NPDE and WRES were applied to evaluate a one compartment model built from two phase II studies with zero order absorption and first order elimination. These metrics were applied on 2 simulated validation datasets based on the design of a real phase I study: the first (Vtrue) was simulated with the parameters values estimated in MB; the other one was simulated using the same model and a bioavailability multiplied by two (Vfalse).

Even on Vtrue, WRES were found to differ significantly from a normal distribution and NPDE followed a normal distribution. The mean was not significantly different from 0 for WRES and NPDE. On Vfalse, WRES and NPDE were not found to follow a normal distribution and showed a mean significantly different from 0. In conclusion, NPDE was able to appropriately evaluate Vtrue and reject Vfalse, while WRES showed less discrimination.

*b) Evaluation of the type I error by simulations*

The model used for simulations was a one compartment model with first order absorption built from two phase II and one phase III studies. We simulated with this model (without covariates) 1000 external validation datasets according to the design of another phase III study and calculated NPDE and WRES for these simulated datasets. We evaluated the type I error of the Kolmogorov-Smirnov test for these two metrics. The simulations under H0 showed a high type I error for the Kolmogorov-Smirnov test applied to WRES, but this test presents a type I error close to 5% for NPDE.

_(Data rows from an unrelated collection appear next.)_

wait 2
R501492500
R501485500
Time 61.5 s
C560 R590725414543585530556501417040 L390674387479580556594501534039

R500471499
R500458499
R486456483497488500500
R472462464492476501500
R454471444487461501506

**Evaluation of NPDE applied to a model with covariates:** We considered here covariate models and investigate the application of NPDE to these models. We used covariates of a real phase III study and generated several validation datasets under H0 and under alternative assumptions without covariates, with one continuous covariate (weight) or with one categorical covariate (sex). We proposed two approaches to evaluate models with covariates by using NPDE. The first approach uses the Spearman correlation test or the Wilcoxon test, to test the relationship between NPDE and weight or sex, respectively. The second approach tests whether the NPDE follow a N(0, 1) distribution after splitting them into different groups of values of the covariates. Regarding the application of NPDE to covariate models, Spearman and Wilcoxon tests were not significant when models and validation datasets were consistent. When validation dataset and models were not consistent, these different tests showed a significant correlation between NPDE and covariates. We also find the same results by using the Kolmogorov-Smirnov test after splitting NPDE by covariates.

**Conclusions:** We assess here by simulation the statistical properties of NPDE for evaluation of a population pharmacokinetic model in comparison with WRES. We also evaluate the ability of NPDE to detect misspecification in the covariate model.

The use of NPDE over WRES is recommended for model evaluation. NPDE do not depend on an approximation of the model and have good statistical properties. They can be viewed as a good alternative way of evaluation by looking at MC simulated predictions. NPDE thus appear as a good tool to evaluate population models, with or without covariates.

**References:**

[1] Brendel K., Dartois C., Comets E., Lemenuel-Diot A., Laveille C., Tranchand B., Girard P., Laffont C.M., Mentré F. Are Population Pharmacokinetic and/or Pharmacodynamic Models Adequately Evaluated? Clin Pharmacokinet 2007; 46 (3): (2007).

[2] Mentré F., S. Escolano S. Prediction discrepancies for the evaluation of nonlinear mixed-effects models. J Pharmacokinet Pharmacodyn. 33(3):345-367 (2006).

[3] Brendel K., Comets E., Laffont C., Laveille C., Mentré F. Metrics for external model evaluation with an application to the population pharmacokinetics of gliclazide. Pharm Res. 23(9):2036-2049 (2006).